Mais le boom de l’IA implique une autre source d’incertitude pour l’avenir immobilier de la ville. « L’accaparement des terres pour les talents et l’espace est immédiat, mais l’incertitude détermine la manière dont ils s’engagent », a noté JLL dans son rapport trimestriel. « Les entreprises d’IA de New York occupent beaucoup plus d’espace que ce dont leurs effectifs actuels ont besoin, en prévision des embauches qu’elles s’attendent à faire. »
JLL a ajouté qu’une caractéristique notable de ces baux est que les entreprises d’IA « exigent des structures de location flexibles avec des mécanismes d’ajustement intégrés et des installations reconfigurables ».

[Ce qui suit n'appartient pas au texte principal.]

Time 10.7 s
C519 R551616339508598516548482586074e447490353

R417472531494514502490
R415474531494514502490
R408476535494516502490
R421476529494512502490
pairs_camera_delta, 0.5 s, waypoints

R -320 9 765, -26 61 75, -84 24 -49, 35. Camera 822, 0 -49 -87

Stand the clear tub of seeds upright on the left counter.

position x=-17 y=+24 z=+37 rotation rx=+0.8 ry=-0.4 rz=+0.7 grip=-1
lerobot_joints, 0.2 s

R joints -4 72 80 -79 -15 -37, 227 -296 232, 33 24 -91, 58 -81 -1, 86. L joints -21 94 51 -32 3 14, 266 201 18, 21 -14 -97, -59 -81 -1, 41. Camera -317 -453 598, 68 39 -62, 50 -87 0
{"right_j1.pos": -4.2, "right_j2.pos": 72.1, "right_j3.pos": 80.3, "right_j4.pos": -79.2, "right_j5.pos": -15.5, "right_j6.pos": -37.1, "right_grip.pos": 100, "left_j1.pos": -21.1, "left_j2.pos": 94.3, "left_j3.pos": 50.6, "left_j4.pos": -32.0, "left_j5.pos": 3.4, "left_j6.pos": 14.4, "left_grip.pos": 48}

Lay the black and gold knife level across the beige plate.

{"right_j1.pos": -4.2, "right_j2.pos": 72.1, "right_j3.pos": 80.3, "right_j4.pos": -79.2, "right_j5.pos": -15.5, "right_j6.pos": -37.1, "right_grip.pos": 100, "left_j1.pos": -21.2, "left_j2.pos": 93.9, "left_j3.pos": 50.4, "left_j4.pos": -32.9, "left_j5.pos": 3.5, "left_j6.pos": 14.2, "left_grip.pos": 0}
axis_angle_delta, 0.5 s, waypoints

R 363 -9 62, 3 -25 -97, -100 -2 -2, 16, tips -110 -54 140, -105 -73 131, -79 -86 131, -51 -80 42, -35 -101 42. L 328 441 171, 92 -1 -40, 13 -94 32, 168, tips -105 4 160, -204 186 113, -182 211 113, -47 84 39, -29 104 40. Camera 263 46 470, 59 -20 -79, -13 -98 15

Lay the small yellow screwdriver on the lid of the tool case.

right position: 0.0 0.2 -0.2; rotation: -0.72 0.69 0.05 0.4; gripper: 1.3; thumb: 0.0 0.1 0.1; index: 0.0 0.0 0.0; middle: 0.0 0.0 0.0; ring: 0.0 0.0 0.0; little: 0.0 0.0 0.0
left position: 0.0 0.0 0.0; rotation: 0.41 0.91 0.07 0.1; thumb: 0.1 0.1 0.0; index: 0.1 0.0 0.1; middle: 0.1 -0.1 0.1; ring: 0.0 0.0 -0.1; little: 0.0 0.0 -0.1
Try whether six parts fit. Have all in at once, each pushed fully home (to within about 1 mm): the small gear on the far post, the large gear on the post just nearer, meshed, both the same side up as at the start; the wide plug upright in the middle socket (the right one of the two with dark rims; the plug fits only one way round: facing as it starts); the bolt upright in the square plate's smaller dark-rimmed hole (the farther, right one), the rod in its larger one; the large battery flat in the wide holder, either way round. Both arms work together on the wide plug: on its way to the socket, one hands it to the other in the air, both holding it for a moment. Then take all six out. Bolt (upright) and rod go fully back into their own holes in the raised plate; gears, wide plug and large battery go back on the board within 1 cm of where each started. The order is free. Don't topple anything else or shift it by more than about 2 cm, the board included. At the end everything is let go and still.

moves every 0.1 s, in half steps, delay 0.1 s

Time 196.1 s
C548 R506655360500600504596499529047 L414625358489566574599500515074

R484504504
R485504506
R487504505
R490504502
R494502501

L’activité de l’IA, a prévenu Margolin, « est une tendance qui rappelle le boom du point com (et nous nous souvenons tous de la façon dont cela s’est terminé). » Mais il a ajouté que « cette fois, ils se concentrent clairement sur des immeubles de premier plan situés dans des emplacements privilégiés, ce qui pousse le marché de classe A vers de nouveaux sommets ».
Les chefs d’entreprise se montrent prudents, évaluant les coûts pour la ville alors que de nouvelles taxes sont débattues. Les entreprises qui dépendent de l’accès aux talents, aux capitaux et aux clients peuvent continuer à rester à New York. Dans le même temps, le prochain bureau, la prochaine équipe ou la prochaine expansion auront plus de chances d’atterrir dans un endroit moins cher. « C’est la raison pour laquelle vous constaterez une sorte d’exode progressif au fil du temps », a déclaré Fulop à CNBC.
Même avec des loyers et une absorption nette d’espaces de bureaux en hausse et des postes vacants en baisse, JLL a décrit la demande globale du marché comme « stable » et l’activité de développement comme « mesurée ».
Toute décision d’une grande entreprise de quitter New York a un incidence sur l’économie de la ville, avec des risques tels qu’une hausse du chômage et une baisse des recettes fiscales, selon Malhotra. Et pour le marché immobilier de bureaux en particulier, l’augmentation des taux d’inoccupation et la baisse de la croissance des loyers exercent une pression sur les activités des sociétés immobilières commerciales, a-t-il ajouté.
Fulop a averti que les décisions politiques prises aujourd’hui pourraient déterminer si New York capterait la croissance future ou continuerait de perdre à la marge. « Je pense que cette déconnexion est en grande partie due à la politique, et c’est le genre de choses sur lesquelles nous devons réagir », a-t-il déclaré.
Source : www.cnbc.com
Conclusion : Notre rédaction suivra les développements à venir et partagera des analyses.